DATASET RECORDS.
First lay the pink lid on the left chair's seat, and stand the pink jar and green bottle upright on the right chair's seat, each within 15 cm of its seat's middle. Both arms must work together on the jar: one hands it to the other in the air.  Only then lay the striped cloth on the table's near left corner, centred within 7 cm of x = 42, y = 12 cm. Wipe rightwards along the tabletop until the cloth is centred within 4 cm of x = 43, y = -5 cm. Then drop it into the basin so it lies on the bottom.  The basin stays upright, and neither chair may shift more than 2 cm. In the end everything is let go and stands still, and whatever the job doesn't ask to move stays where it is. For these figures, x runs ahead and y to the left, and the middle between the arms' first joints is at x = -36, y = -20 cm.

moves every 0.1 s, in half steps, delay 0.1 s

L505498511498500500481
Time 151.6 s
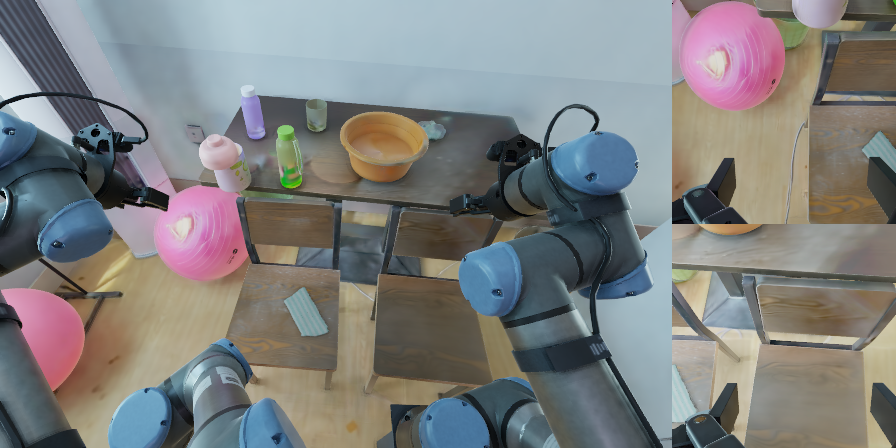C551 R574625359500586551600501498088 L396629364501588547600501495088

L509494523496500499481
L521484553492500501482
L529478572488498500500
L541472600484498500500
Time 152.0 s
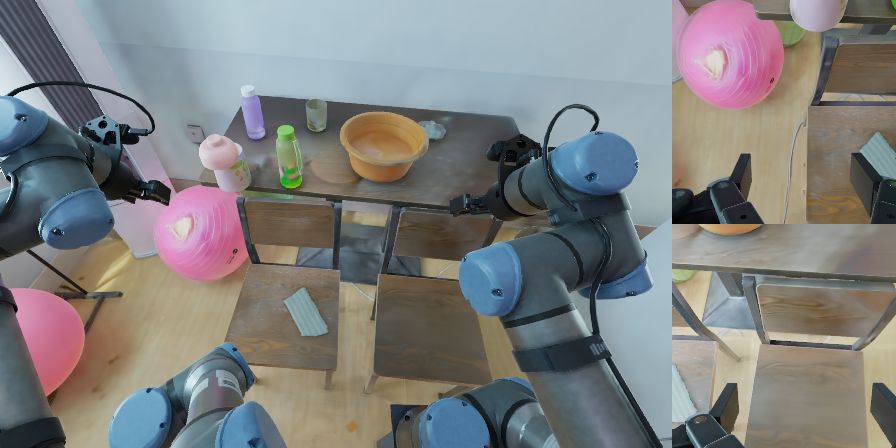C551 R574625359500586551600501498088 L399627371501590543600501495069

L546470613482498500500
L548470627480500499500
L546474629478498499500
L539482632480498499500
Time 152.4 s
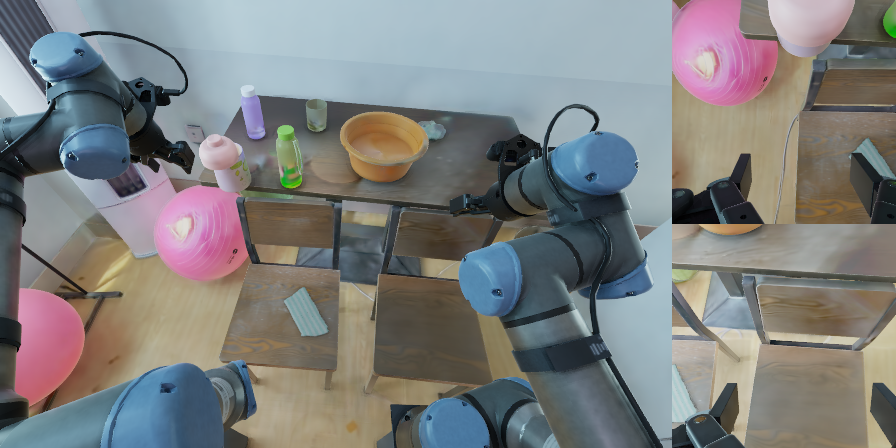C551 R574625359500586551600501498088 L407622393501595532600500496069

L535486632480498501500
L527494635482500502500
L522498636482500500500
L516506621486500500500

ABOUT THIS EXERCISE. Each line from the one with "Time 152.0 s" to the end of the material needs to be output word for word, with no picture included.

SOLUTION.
Time 152.0 s
C551 R574625359500586551600501498088 L399627371501590543600501495069

L546470613482498500500
L548470627480500499500
L546474629478498499500
L539482632480498499500
Time 152.4 s
C551 R574625359500586551600501498088 L407622393501595532600500496069

L535486632480498501500
L527494635482500502500
L522498636482500500500
L516506621486500500500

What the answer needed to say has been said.